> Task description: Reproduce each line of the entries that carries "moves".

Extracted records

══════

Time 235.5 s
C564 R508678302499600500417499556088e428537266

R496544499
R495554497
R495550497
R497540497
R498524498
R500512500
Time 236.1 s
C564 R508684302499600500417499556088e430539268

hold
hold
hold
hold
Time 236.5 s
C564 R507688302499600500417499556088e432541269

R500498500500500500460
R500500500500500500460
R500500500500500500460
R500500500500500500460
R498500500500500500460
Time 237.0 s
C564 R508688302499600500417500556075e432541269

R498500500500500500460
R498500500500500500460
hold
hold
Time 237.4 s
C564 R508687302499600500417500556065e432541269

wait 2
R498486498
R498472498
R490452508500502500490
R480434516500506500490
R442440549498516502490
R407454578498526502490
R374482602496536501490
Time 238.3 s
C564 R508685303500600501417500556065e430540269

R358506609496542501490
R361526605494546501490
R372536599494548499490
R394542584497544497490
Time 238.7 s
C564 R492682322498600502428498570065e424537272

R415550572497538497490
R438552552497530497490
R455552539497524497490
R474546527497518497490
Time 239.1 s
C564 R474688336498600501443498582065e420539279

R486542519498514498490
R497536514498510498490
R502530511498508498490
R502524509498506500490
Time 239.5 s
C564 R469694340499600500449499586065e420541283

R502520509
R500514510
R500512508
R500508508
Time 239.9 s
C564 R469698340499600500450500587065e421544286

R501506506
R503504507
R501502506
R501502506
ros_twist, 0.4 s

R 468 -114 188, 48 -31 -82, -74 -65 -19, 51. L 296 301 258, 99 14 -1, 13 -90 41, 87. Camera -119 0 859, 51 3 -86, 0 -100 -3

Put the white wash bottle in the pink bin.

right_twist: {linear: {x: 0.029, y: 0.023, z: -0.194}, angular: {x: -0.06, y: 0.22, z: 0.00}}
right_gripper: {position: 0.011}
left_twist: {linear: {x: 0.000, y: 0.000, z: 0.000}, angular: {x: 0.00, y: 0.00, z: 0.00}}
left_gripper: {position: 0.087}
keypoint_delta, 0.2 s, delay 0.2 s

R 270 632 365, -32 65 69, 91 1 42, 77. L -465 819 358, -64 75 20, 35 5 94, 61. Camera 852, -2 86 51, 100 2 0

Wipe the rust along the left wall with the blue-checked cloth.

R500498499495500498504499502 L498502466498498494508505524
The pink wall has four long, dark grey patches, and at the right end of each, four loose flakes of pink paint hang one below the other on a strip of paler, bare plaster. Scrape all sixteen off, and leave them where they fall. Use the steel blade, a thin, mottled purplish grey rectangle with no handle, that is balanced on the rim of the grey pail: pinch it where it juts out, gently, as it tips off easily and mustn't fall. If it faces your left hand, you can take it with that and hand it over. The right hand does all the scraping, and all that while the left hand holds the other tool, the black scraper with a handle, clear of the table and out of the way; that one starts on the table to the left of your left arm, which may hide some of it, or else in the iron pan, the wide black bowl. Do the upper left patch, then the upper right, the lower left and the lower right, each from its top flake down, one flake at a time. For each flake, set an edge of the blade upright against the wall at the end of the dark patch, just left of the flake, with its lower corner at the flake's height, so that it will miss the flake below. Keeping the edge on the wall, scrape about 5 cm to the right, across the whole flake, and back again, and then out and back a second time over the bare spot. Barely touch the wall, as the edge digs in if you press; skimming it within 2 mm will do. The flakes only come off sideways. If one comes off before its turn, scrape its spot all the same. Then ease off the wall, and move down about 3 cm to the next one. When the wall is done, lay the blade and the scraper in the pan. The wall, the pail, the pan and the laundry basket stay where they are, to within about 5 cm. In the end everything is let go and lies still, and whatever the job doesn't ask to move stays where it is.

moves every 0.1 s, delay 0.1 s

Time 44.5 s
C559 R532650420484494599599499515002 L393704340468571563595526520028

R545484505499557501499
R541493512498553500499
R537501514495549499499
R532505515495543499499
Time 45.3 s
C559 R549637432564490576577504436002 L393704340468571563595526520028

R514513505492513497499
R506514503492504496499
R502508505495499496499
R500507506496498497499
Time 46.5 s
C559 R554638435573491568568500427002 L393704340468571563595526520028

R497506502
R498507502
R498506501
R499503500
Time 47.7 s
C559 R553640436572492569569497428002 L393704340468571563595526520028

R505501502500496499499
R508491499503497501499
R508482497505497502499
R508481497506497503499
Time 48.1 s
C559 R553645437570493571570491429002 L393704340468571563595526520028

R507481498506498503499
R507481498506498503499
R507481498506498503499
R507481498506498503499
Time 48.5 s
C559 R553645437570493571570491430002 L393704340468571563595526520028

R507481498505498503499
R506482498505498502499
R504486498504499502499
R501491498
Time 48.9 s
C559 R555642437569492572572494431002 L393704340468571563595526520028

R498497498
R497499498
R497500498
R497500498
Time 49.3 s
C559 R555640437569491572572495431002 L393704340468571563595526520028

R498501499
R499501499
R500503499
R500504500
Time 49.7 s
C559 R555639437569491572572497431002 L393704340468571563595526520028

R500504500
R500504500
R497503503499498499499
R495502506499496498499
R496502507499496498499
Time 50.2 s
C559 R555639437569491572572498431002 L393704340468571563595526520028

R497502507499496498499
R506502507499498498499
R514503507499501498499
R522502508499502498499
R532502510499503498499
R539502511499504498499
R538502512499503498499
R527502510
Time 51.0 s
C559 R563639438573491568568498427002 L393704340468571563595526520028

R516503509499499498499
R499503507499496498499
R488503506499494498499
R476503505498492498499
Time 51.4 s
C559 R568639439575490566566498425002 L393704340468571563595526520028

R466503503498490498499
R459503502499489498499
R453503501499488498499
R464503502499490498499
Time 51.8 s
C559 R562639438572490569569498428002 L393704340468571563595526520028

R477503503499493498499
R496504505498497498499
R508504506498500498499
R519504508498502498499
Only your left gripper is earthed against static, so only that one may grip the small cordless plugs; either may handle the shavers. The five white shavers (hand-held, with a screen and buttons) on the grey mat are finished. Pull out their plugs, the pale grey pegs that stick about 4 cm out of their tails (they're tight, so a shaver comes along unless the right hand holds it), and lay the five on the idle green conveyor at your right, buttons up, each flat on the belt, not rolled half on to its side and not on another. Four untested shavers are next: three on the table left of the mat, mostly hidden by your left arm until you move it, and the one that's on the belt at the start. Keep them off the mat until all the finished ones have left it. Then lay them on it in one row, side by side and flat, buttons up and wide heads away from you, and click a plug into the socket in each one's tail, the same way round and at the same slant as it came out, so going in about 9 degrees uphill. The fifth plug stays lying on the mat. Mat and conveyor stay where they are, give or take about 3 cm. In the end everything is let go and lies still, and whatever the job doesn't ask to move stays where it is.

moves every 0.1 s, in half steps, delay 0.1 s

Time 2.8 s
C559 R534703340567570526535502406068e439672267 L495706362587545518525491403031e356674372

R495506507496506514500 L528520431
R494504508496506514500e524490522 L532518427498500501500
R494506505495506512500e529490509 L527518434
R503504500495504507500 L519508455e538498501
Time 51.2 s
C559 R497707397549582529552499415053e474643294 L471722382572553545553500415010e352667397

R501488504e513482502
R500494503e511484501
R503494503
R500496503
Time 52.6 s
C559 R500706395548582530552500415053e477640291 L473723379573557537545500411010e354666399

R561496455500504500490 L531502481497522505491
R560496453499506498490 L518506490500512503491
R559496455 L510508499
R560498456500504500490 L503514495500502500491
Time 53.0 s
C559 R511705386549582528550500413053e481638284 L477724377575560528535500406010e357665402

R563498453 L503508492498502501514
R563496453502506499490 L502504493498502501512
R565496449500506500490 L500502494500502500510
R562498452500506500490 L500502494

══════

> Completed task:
moves every 0.1 s, delay 0.1 s
moves every 0.1 s, in half steps, delay 0.1 s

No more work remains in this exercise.